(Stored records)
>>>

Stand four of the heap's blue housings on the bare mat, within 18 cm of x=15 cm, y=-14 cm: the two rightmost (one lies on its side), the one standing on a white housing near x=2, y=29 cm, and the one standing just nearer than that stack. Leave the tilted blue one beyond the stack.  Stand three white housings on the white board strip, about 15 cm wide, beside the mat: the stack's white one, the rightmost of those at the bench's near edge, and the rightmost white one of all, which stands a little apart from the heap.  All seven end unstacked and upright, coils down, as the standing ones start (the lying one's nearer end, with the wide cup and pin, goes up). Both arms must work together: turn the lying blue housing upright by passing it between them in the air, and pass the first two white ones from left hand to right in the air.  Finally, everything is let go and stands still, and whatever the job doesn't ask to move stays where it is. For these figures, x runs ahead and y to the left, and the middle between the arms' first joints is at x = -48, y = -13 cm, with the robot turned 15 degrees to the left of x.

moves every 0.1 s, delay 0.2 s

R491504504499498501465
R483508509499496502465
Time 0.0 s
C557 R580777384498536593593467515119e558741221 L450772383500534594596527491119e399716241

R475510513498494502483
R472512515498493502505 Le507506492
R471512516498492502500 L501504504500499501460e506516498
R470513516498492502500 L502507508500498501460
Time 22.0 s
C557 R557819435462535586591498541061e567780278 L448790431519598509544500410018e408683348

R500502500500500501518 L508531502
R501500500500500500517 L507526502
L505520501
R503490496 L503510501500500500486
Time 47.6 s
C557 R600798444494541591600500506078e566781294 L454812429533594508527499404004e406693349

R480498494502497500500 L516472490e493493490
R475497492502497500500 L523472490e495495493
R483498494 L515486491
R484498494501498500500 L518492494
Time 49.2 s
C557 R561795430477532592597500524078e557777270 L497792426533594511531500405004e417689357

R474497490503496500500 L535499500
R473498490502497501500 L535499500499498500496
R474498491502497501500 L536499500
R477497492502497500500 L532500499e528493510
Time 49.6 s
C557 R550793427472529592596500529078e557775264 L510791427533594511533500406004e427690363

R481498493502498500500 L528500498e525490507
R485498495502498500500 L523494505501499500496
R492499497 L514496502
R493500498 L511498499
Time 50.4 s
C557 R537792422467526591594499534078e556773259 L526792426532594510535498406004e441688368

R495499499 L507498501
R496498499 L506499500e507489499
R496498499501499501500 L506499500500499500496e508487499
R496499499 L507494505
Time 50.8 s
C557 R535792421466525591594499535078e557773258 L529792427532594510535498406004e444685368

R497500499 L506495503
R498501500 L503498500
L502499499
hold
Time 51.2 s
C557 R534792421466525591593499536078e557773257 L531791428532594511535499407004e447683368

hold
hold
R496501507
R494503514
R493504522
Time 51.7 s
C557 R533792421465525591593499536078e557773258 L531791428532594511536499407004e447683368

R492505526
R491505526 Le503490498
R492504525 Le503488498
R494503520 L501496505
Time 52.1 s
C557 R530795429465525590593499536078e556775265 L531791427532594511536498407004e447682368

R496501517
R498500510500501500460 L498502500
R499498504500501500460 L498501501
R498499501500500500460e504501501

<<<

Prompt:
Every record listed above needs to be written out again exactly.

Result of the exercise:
Stand four of the heap's blue housings on the bare mat, within 18 cm of x=15 cm, y=-14 cm: the two rightmost (one lies on its side), the one standing on a white housing near x=2, y=29 cm, and the one standing just nearer than that stack. Leave the tilted blue one beyond the stack.  Stand three white housings on the white board strip, about 15 cm wide, beside the mat: the stack's white one, the rightmost of those at the bench's near edge, and the rightmost white one of all, which stands a little apart from the heap.  All seven end unstacked and upright, coils down, as the standing ones start (the lying one's nearer end, with the wide cup and pin, goes up). Both arms must work together: turn the lying blue housing upright by passing it between them in the air, and pass the first two white ones from left hand to right in the air.  Finally, everything is let go and stands still, and whatever the job doesn't ask to move stays where it is. For these figures, x runs ahead and y to the left, and the middle between the arms' first joints is at x = -48, y = -13 cm, with the robot turned 15 degrees to the left of x.

moves every 0.1 s, delay 0.2 s

R491504504499498501465
R483508509499496502465
Time 0.0 s
C557 R580777384498536593593467515119e558741221 L450772383500534594596527491119e399716241

R475510513498494502483
R472512515498493502505 Le507506492
R471512516498492502500 L501504504500499501460e506516498
R470513516498492502500 L502507508500498501460
Time 22.0 s
C557 R557819435462535586591498541061e567780278 L448790431519598509544500410018e408683348

R500502500500500501518 L508531502
R501500500500500500517 L507526502
L505520501
R503490496 L503510501500500500486
Time 47.6 s
C557 R600798444494541591600500506078e566781294 L454812429533594508527499404004e406693349

R480498494502497500500 L516472490e493493490
R475497492502497500500 L523472490e495495493
R483498494 L515486491
R484498494501498500500 L518492494
Time 49.2 s
C557 R561795430477532592597500524078e557777270 L497792426533594511531500405004e417689357

R474497490503496500500 L535499500
R473498490502497501500 L535499500499498500496
R474498491502497501500 L536499500
R477497492502497500500 L532500499e528493510
Time 49.6 s
C557 R550793427472529592596500529078e557775264 L510791427533594511533500406004e427690363

R481498493502498500500 L528500498e525490507
R485498495502498500500 L523494505501499500496
R492499497 L514496502
R493500498 L511498499
Time 50.4 s
C557 R537792422467526591594499534078e556773259 L526792426532594510535498406004e441688368

R495499499 L507498501
R496498499 L506499500e507489499
R496498499501499501500 L506499500500499500496e508487499
R496499499 L507494505
Time 50.8 s
C557 R535792421466525591594499535078e557773258 L529792427532594510535498406004e444685368

R497500499 L506495503
R498501500 L503498500
L502499499
hold
Time 51.2 s
C557 R534792421466525591593499536078e557773257 L531791428532594511535499407004e447683368

hold
hold
R496501507
R494503514
R493504522
Time 51.7 s
C557 R533792421465525591593499536078e557773258 L531791428532594511536499407004e447683368

R492505526
R491505526 Le503490498
R492504525 Le503488498
R494503520 L501496505
Time 52.1 s
C557 R530795429465525590593499536078e556775265 L531791427532594511536498407004e447682368

R496501517
R498500510500501500460 L498502500
R499498504500501500460 L498501501
R498499501500500500460e504501501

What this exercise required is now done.